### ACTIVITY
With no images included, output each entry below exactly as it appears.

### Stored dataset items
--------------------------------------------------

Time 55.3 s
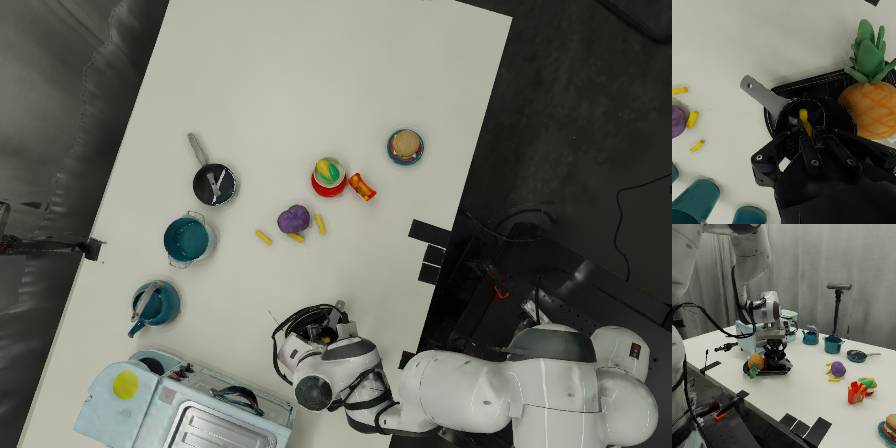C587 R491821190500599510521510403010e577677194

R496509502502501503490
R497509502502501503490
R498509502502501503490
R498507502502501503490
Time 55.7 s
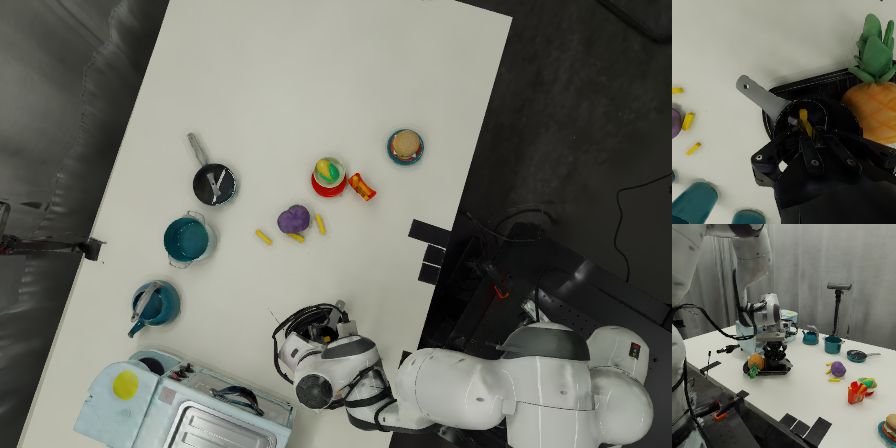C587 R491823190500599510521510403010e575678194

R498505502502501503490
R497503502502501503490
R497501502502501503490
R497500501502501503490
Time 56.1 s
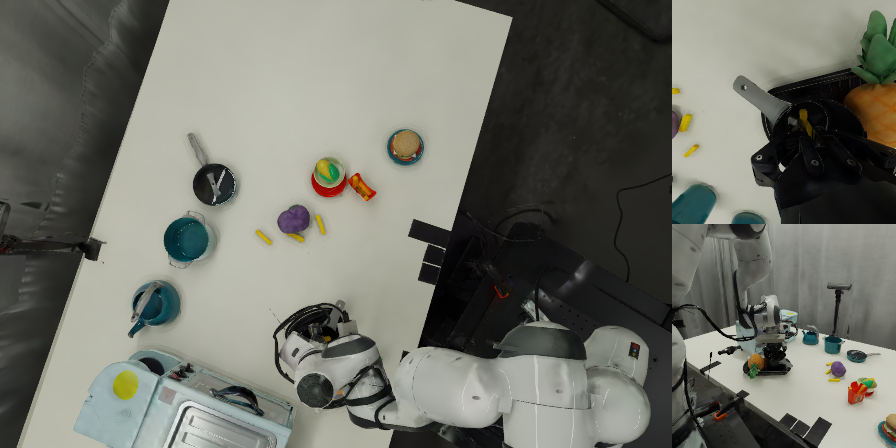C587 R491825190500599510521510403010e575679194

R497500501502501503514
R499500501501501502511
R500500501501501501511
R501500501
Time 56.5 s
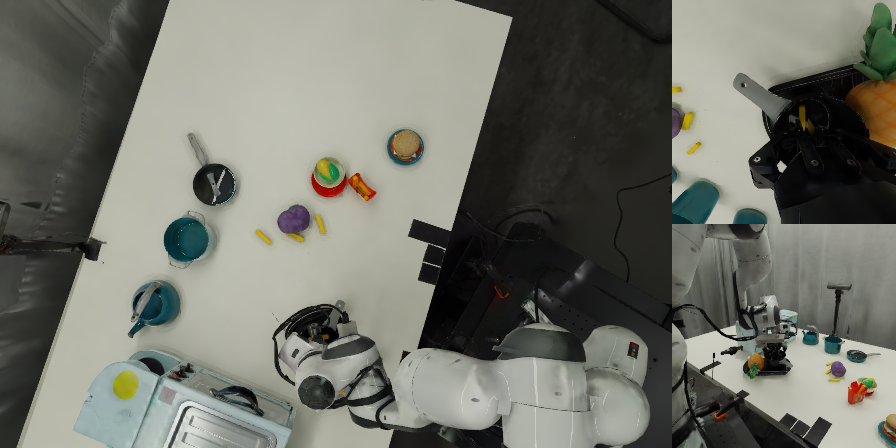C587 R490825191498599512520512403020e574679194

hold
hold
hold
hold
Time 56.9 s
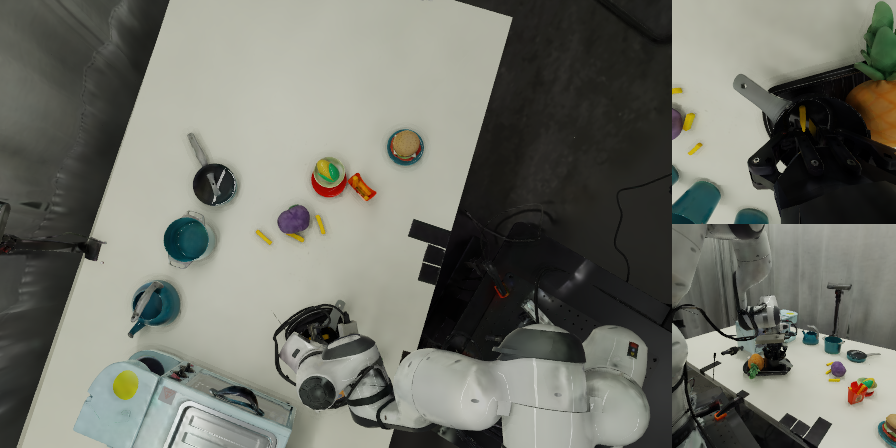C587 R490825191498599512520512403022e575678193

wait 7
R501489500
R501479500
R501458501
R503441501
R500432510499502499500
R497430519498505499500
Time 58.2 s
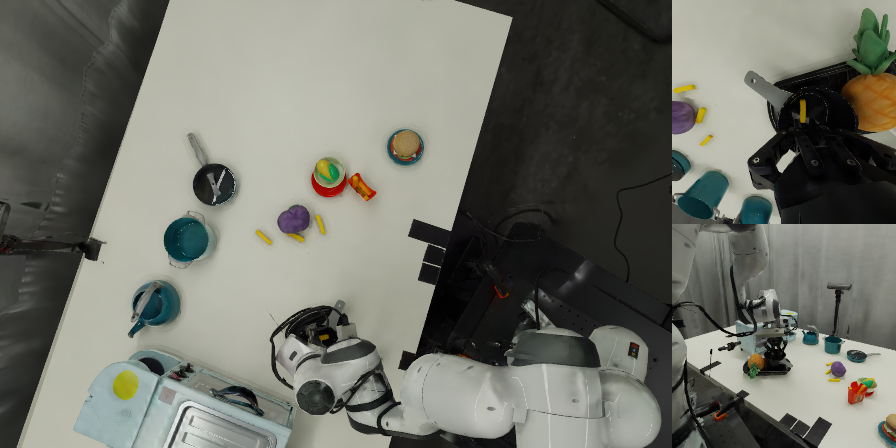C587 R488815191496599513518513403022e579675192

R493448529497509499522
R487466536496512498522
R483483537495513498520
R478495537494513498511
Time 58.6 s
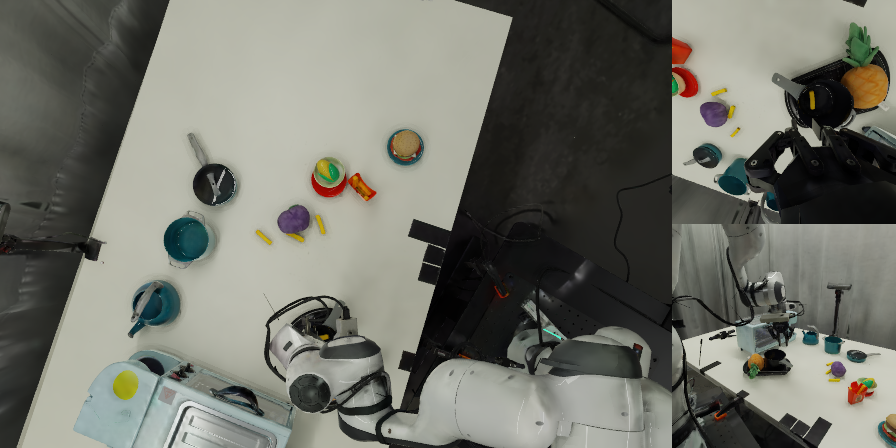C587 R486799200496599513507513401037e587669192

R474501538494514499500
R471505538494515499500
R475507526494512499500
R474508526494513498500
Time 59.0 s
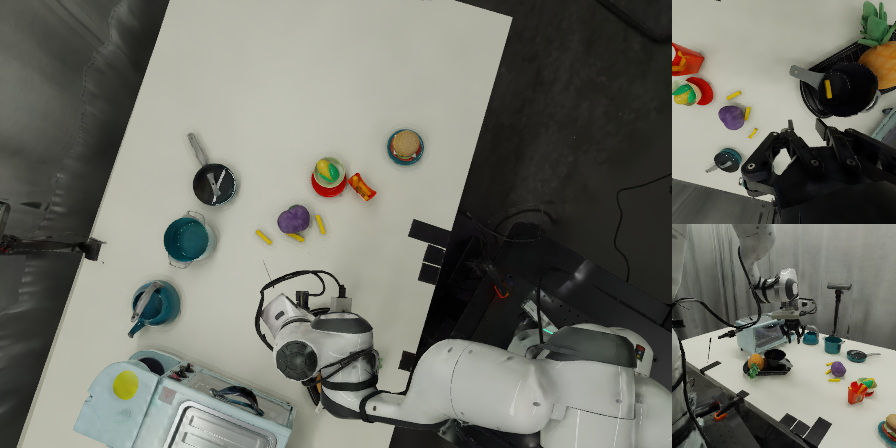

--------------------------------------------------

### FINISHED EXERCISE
Time 55.3 s
C587 R491821190500599510521510403010e577677194

R496509502502501503490
R497509502502501503490
R498509502502501503490
R498507502502501503490
Time 55.7 s
C587 R491823190500599510521510403010e575678194

R498505502502501503490
R497503502502501503490
R497501502502501503490
R497500501502501503490
Time 56.1 s
C587 R491825190500599510521510403010e575679194

R497500501502501503514
R499500501501501502511
R500500501501501501511
R501500501
Time 56.5 s
C587 R490825191498599512520512403020e574679194

hold
hold
hold
hold
Time 56.9 s
C587 R490825191498599512520512403022e575678193

wait 7
R501489500
R501479500
R501458501
R503441501
R500432510499502499500
R497430519498505499500
Time 58.2 s
C587 R488815191496599513518513403022e579675192

R493448529497509499522
R487466536496512498522
R483483537495513498520
R478495537494513498511
Time 58.6 s
C587 R486799200496599513507513401037e587669192

R474501538494514499500
R471505538494515499500
R475507526494512499500
R474508526494513498500
Time 59.0 s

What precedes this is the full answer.